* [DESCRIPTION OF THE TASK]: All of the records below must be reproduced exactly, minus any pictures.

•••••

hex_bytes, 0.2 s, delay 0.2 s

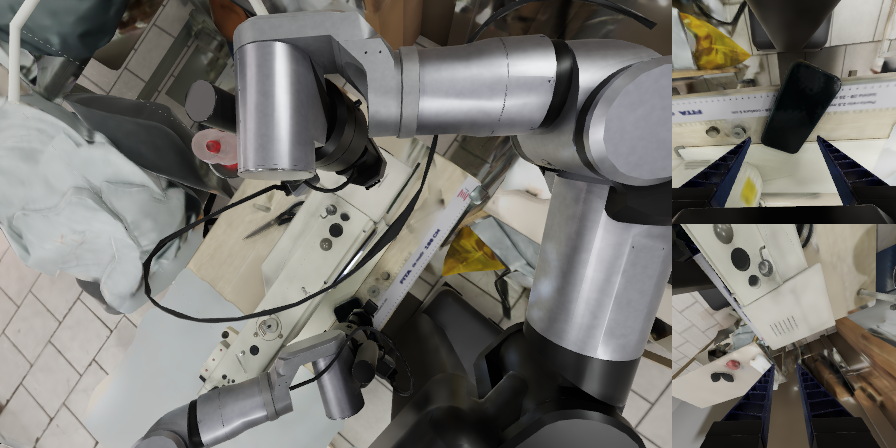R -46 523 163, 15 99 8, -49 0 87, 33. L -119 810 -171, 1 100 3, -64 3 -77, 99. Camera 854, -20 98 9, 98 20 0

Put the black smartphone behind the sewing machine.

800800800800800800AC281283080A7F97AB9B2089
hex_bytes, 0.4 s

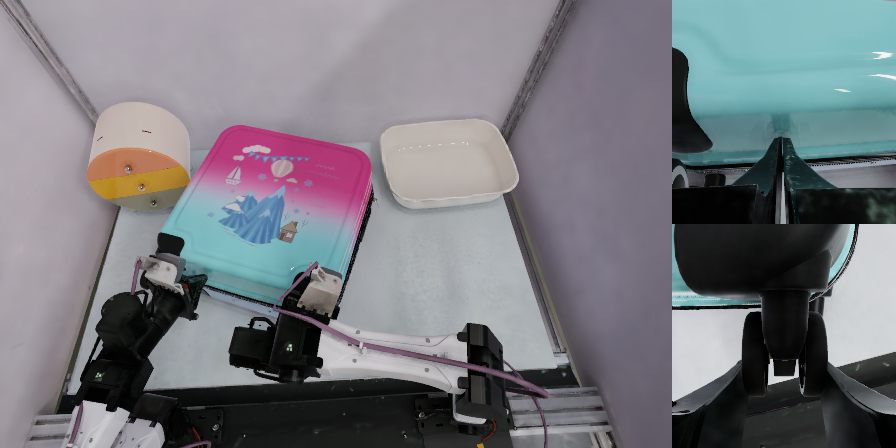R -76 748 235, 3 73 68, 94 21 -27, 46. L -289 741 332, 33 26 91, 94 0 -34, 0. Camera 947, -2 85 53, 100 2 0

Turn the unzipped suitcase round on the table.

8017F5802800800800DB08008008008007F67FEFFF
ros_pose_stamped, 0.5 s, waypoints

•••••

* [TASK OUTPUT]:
hex_bytes, 0.2 s, delay 0.2 s

R -46 523 163, 15 99 8, -49 0 87, 33. L -119 810 -171, 1 100 3, -64 3 -77, 99. Camera 854, -20 98 9, 98 20 0

Put the black smartphone behind the sewing machine.

800800800800800800AC281283080A7F97AB9B2089
hex_bytes, 0.4 s

R -76 748 235, 3 73 68, 94 21 -27, 46. L -289 741 332, 33 26 91, 94 0 -34, 0. Camera 947, -2 85 53, 100 2 0

Turn the unzipped suitcase round on the table.

8017F5802800800800DB08008008008007F67FEFFF
ros_pose_stamped, 0.5 s, waypoints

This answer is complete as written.